Ghrelin is a prognostic marker and a potential therapeutic target in breast cancer

  • Malin Grönberg, 
  • Cecilia Ahlin, 
  • Ylva Naeser, 
  • Eva Tiensuu Janson, 
  • Lars Holmberg, 
  • Marie-Louise Fjällskog


Ghrelin and obestatin are gastrointestinal peptides, encoded by the same preproghrelin gene. Both are expressed in breast cancer tissue and ghrelin has been implicated in breast cancer tumorigenesis. Despite recent advances in breast cancer management the need for new prognostic markers and potential therapeutic targets in breast cancer remains high. We studied the prognostic impact of ghrelin and obestatin in women with node negative breast cancer.

Within a cohort of women with breast cancer with tumor size ≤ 50 mm, no lymph node metastases and no initiation of adjuvant chemotherapy, 190 women were identified who died from breast cancer and randomly selected 190 women alive at the corresponding time as controls. Tumor tissues were immunostained with antibodies versus the peptides.

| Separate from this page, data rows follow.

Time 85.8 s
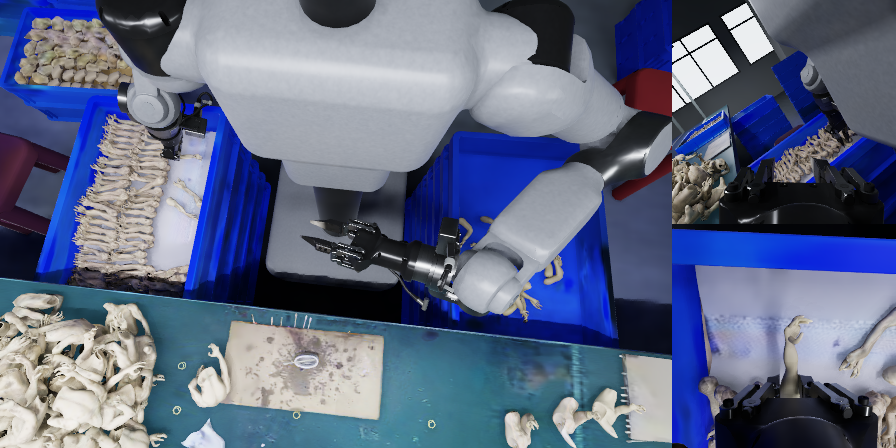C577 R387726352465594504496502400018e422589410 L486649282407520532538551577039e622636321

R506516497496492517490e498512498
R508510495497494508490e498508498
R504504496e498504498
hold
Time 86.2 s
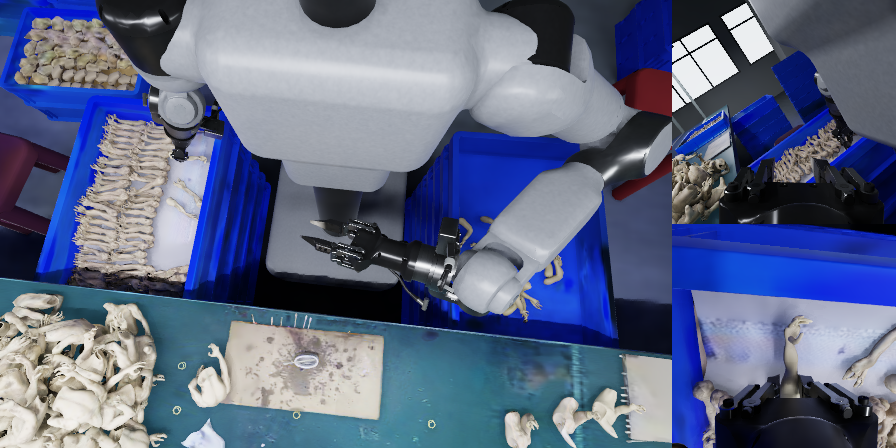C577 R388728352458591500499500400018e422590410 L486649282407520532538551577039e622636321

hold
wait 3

Ghrelin expression was associated with better breast cancer specific survival in univariate analyses (OR 0.55, 95% CI 0.36–0.84) and in multivariate models, adjusted for endocrine treatment and age (OR 0.57, 95% CI 0.36–0.89). Obestatin expression was non-informative (OR 1.2, 95% CI 0.60–2.46). Ghrelin expression is independent prognostic factor for breast cancer death in node negative patients—halving the risk for dying of breast cancer. Our data implies that ghrelin could be a potential therapeutic target in breast cancer treatment.


Ghrelin is a 28 amino acid peptide which was first identified as a ligand of growth hormone (GH) secretagogue receptors (GHSRs) that regulates GH secretion [1]. It is a multifunctional peptide with physiological actions ranging from hormonal secretion, regulation of food intake, modulation of insulin secretion, adipogenesis and gastrointestinal motility, and one of the most important orexigenic peptides currently known [15]. It’s involvement in cell proliferation [68] and milk production stimulation [9], together with the stimulatory effect on GH levels by the ghrelin axis [1], and its high levels in females [10], gives ghrelin a possible role in tumorigenesis [11]. Moreover, obesity, a well-known breast cancer risk factor, is strongly correlated with low ghrelin levels [12, 13]. Obestatin, a 23 amino acid peptide hormone which was discovered in 2005, is another ghrelin-gene derived peptide and was initially suggested to be a functional ghrelin antagonist, a proposal that has been disputed [14, 15], and its physiological functions are still controversial.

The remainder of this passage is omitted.